注意：您可能需要重启内核以使用更新的包。

我们将使用 Hugging Face Hub 作为远程模型版本控制服务。这意味着在训练过程中，我们会自动将模型、日志和信息推送到 Hub。为此，您必须在 Hugging Face 上注册。注册账号后，我们将使用 huggingface_hub 包中的登录工具登录到我们的账户，并将我们的令牌（访问密钥）存储在磁盘上。

from huggingface_hub import login
 
login(token="", add_to_git_credential=True) # ADD YOUR TOKEN HERE

2. 从倒计时游戏中生成带有推理前缀的训练样本

我们将使用 Jiayi-Pan/Countdown-Tasks-3to4 数据集，其中包含 3 到 4 个数字及其解决方案的样本。
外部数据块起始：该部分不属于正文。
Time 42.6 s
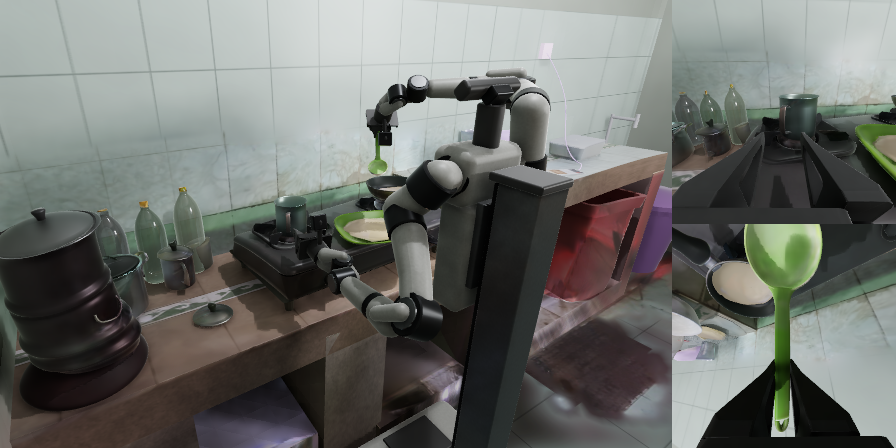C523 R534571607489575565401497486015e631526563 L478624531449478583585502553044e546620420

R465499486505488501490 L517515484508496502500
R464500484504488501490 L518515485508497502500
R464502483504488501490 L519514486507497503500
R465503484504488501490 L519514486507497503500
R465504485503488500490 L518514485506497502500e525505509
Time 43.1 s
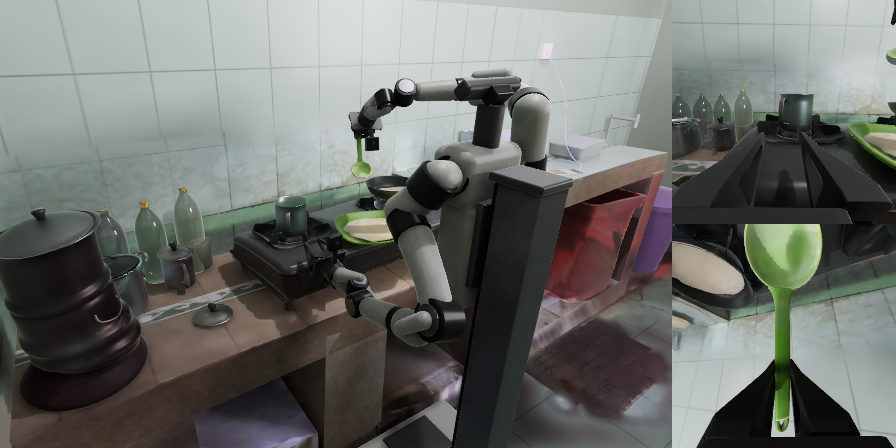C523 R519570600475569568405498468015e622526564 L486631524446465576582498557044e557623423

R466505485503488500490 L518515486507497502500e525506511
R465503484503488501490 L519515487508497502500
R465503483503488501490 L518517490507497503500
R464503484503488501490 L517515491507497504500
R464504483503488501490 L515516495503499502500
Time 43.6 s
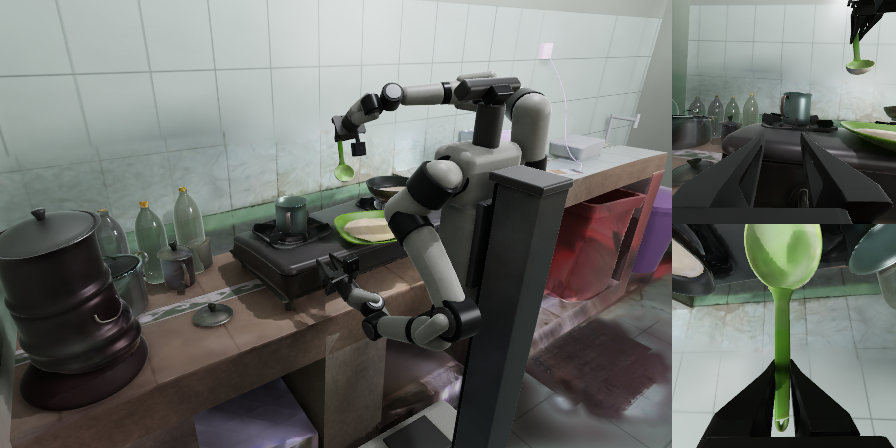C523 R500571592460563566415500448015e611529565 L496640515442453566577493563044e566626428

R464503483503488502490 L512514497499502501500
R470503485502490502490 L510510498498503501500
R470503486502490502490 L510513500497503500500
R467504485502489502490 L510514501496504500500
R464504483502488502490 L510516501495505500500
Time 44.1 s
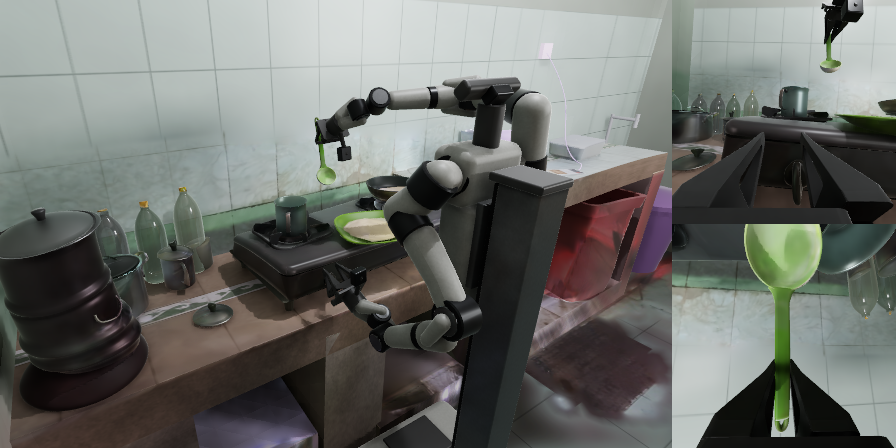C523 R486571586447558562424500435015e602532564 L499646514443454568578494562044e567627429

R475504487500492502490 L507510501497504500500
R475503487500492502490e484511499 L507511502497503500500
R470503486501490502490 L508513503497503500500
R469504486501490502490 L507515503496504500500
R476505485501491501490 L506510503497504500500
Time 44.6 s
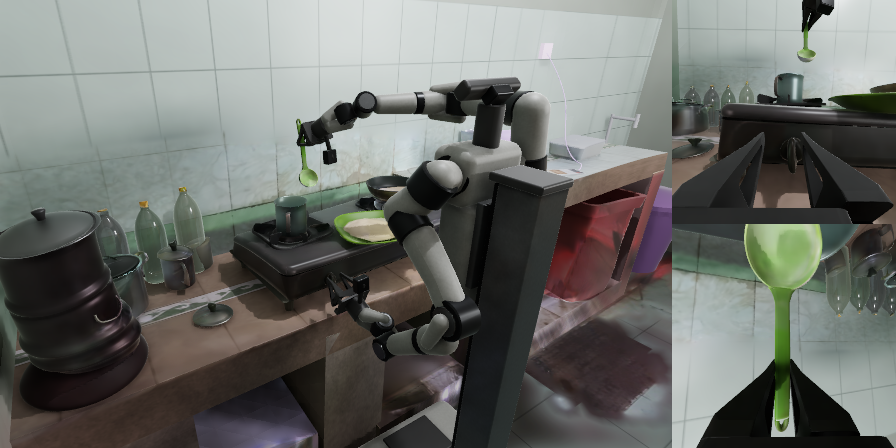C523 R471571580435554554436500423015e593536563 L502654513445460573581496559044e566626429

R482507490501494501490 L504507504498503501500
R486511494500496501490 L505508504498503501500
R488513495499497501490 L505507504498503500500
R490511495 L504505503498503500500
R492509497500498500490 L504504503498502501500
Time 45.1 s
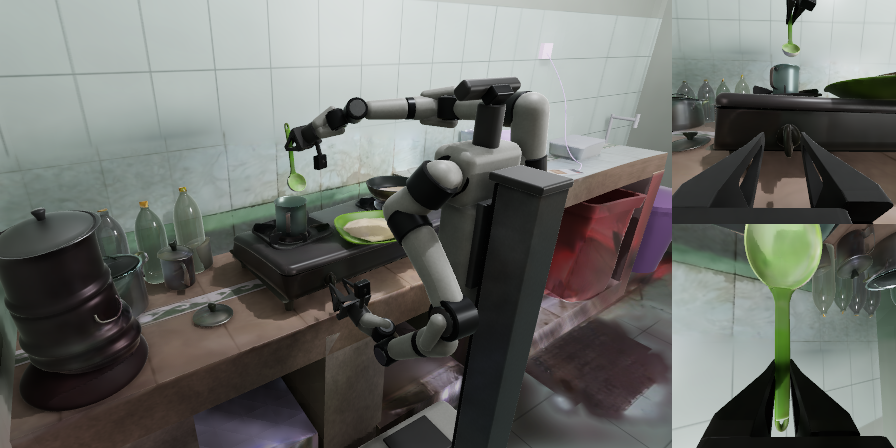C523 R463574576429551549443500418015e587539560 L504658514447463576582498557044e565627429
作为模型，我们将使用 Qwen/Qwen2.5-3B-Instruct，这是一个具有 30 亿参数的指令微调模型。这使得展示“顿悟时刻”变得更加容易，因为它已经遵循提示格式。但你也可以使用 Qwen 的基础版本或其他模型。Jiayi-Pan 探索发现，模型需要具备一定的质量才能学习推理过程，起始参数需大于 15 亿。

from transformers import AutoTokenizer
from datasets import load_dataset
 
# Load dataset from Hugging Face Hub
dataset_id = "Jiayi-Pan/Countdown-Tasks-3to4"
dataset = load_dataset(dataset_id, split="train")
# select a random subset of 50k samples
dataset = dataset.shuffle(seed=42).select(range(50000))
 
# Load tokenizer from Hugging Face Hub to format the dataset to our "r1" prompt 
tokenizer = AutoTokenizer.from_pretrained("Qwen/Qwen2.5-3B-Instruct")
 
# gemerate r1 prompt with a prefix for the model to already start with the thinking process
def generate_r1_prompt(numbers, target):
    r1_prefix = [{
        "role": "system",
        "content": "You are a helpful assistant. You first thinks about the reasoning process in the mind and then provides the user with the answer."
      },
      { 
        "role": "user",
        "content": f"Using the numbers {numbers}, create an equation that equals {target}. You can use basic arithmetic operations (+, -, *, /) and each number can only be used once. Show your work in <think> </think> tags. And return the final equation and answer in <answer> </answer> tags, for example <answer> (1 + 2) / 3 = 1 </answer>."
      },
      {
        "role": "assistant",
        "content": "Let me solve this step by step.\n<think>"
      }]
    return {"prompt": tokenizer.apply_chat_template(r1_prefix, tokenize=False, continue_final_message=True), "target": target}
 
# convert our dataset to the r1 prompt
dataset = dataset.map(lambda x: generate_r1_prompt(x["nums"], x["target"]))
 
# split the dataset into train and test
train_test_split = dataset.train_test_split(test_size=0.1)
 
train_dataset = train_test_split["train"]
test_dataset = train_test_split["test"]

3. 使用 GRPO 训练模型（教育部分）

注意：第 3 节展示了如何使用 TRL 和 GRPO 的基本内容。如果要运行交互式代码单元，需要安装 bitsandbytes 和 peft，因为它们是 Trainer 类的必需项。本节主要用于教育目的。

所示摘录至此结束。